Fri, May 07, 2004 - Page 6 News List

Greeks allay fears of terrorism at Athens Olympics


Security forces searched yesterday for possible witnesses to time-bomb attacks that raised terrorist worries for the Olympic Games and left Greek officials reassessing security plans.

"The planned security measures are dynamic and not static, meaning that they are adjusted every time there is an event," said Defense Minister Spilios Spiliotopoulos at a conference on regional affairs.

The triple blasts early on Wednesday caused no injuries, but damaged a police station in the Kalithea suburb. No group or individual claimed responsibility.

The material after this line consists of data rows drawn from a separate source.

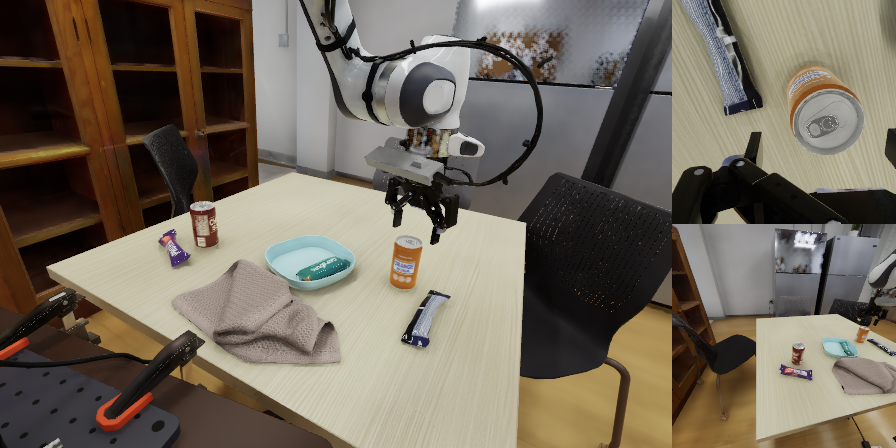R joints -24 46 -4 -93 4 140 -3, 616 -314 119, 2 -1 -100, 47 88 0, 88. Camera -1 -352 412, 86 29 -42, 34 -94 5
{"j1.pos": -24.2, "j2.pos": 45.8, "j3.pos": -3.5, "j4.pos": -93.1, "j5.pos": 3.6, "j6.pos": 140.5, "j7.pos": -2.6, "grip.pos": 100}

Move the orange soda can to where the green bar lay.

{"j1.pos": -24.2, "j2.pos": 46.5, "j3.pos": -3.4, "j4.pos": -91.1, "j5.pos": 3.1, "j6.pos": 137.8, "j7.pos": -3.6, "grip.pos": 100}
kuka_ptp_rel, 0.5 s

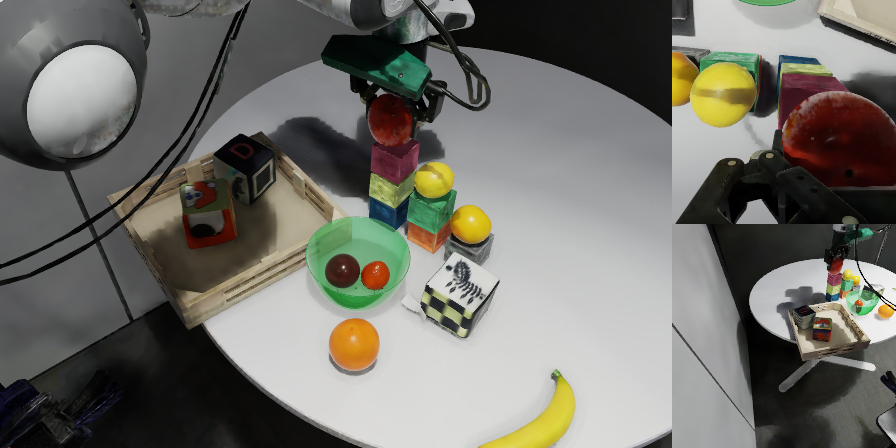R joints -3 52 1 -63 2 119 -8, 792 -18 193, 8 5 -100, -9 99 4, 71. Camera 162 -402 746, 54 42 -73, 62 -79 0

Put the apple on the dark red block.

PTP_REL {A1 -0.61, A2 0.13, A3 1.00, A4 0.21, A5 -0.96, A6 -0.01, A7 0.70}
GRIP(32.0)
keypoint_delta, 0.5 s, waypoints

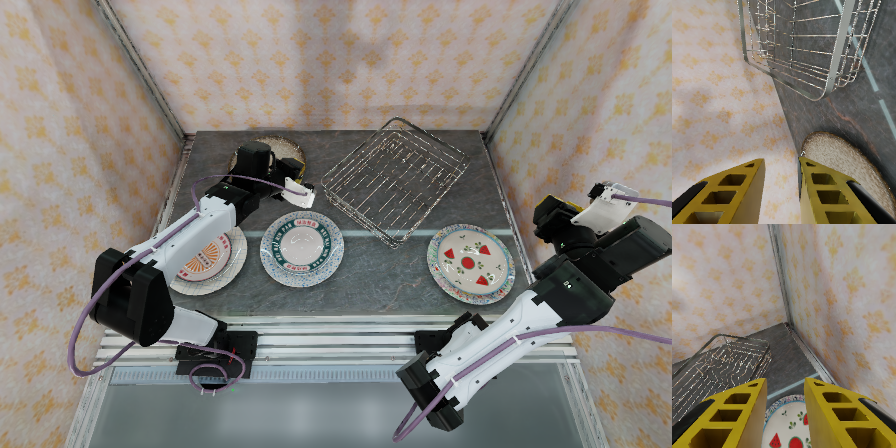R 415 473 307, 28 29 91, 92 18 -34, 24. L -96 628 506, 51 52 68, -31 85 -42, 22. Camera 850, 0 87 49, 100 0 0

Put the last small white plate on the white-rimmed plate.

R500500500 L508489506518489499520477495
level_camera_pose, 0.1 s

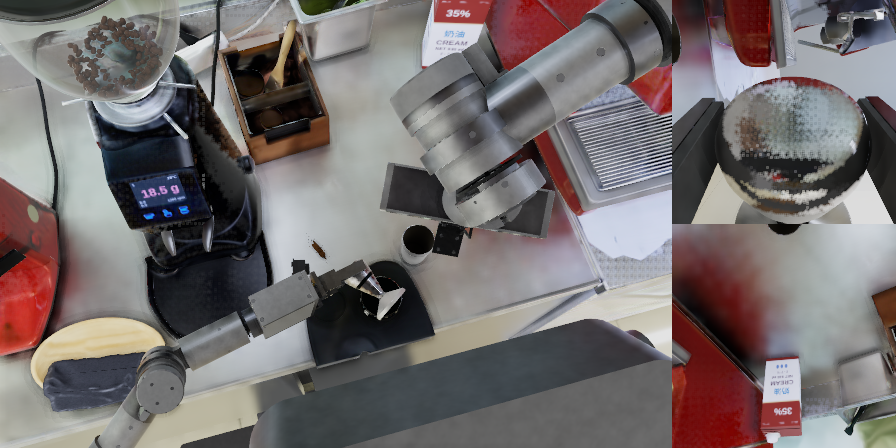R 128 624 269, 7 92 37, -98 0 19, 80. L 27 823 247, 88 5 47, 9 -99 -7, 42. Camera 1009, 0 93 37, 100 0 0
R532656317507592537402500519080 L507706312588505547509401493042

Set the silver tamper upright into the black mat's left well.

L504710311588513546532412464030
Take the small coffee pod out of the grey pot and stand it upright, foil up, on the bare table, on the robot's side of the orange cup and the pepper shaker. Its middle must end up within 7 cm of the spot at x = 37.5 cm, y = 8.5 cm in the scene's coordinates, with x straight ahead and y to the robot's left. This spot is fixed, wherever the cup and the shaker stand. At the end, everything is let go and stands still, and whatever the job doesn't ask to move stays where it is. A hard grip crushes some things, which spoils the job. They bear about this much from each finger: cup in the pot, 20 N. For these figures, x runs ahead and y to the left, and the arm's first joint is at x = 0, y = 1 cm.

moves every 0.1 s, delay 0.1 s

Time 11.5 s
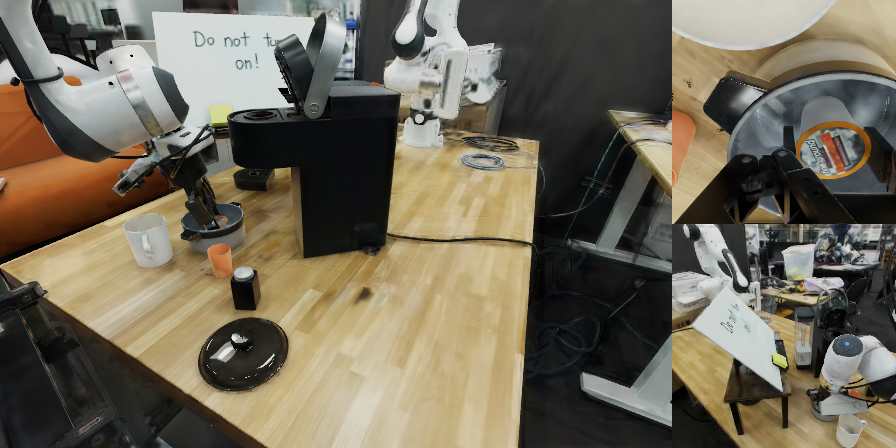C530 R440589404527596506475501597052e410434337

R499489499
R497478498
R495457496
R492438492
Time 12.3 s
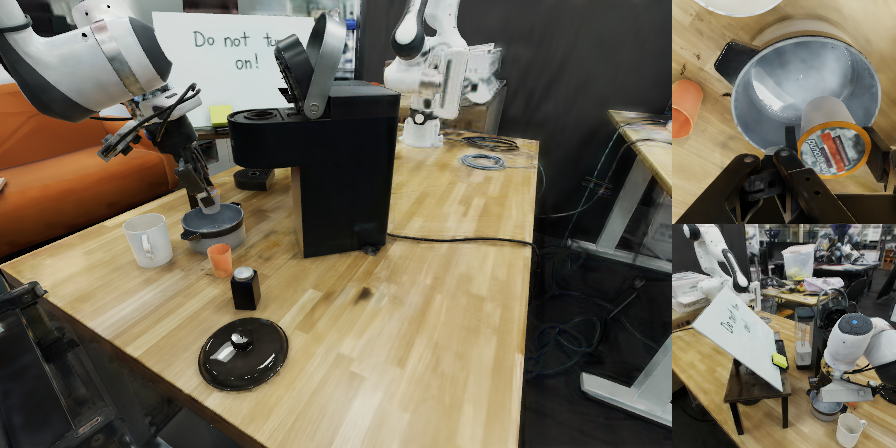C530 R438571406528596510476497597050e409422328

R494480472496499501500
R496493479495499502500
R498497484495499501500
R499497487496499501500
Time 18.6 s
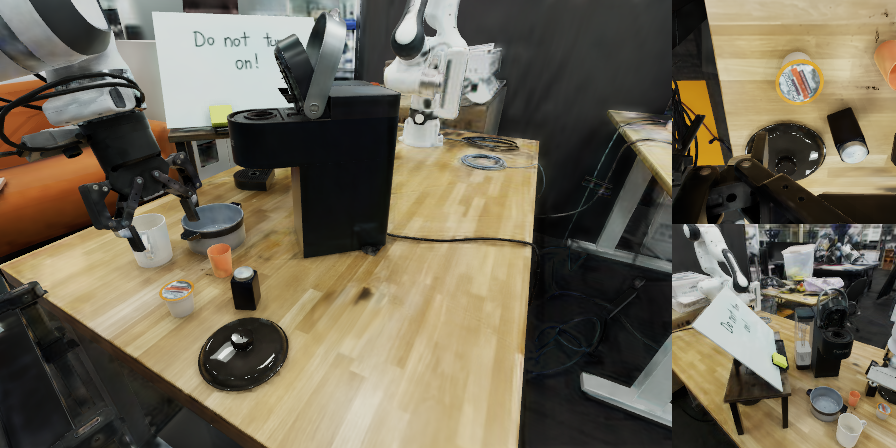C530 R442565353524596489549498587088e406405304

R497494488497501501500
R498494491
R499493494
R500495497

Suspicion, however, immediately fell on local groups, including self-styled anarchists and other extremists that frequently carry out firebombings and other attacks against a variety of targets, including police.

Police insisted the attack had no link to the Aug. 13 to Aug. 29 Olympics, but it occurred on the 100-day countdown to the beginning of the games.

The bombing was carried out with sticks of dynamite rigged with alarm clocks that exploded within a half-hour span. The area is not near any key Olympic sites or hotels.

Premier Costas Caramanlis called the bombing "an isolated incident which does not affect whatsoever the safety of the Olympic preparation."

Meanwhile, top anti-terrorist agents questioned possible witnesses and looked into possible links with previous attacks.

In September, similar timed blasts damaged a judicial complex in Athens and injured one police officer. The twin bombings, spaced 20 minutes apart, were claimed by a group calling itself Revolutionary Struggle. No arrests were made.

In February, a group using the names of the Olympic mascots, Phevos and Athena, claimed responsibility for firebombing two Environment Ministry trucks during International Olympic Committee (IOC) meetings in Athens.

A proclamation in March using the name Revolutionary Struggle claimed responsibility for planting a bomb outside an Athens branch office of the US-based Citibank. The bomb, hidden in a backpack, was destroyed by police. Again, no arrests were made.

Greece is spending about US$1.21 billion on security and has enlisted the help of NATO. A seven-nation advisory group, led by the US and Britain, is also helping Athens plan for any possible terrorist threats.

Last week, the IOC said it had taken out a US$170 million insurance policy to protect against the Athens Games being called off because of war, terrorism or natural disasters.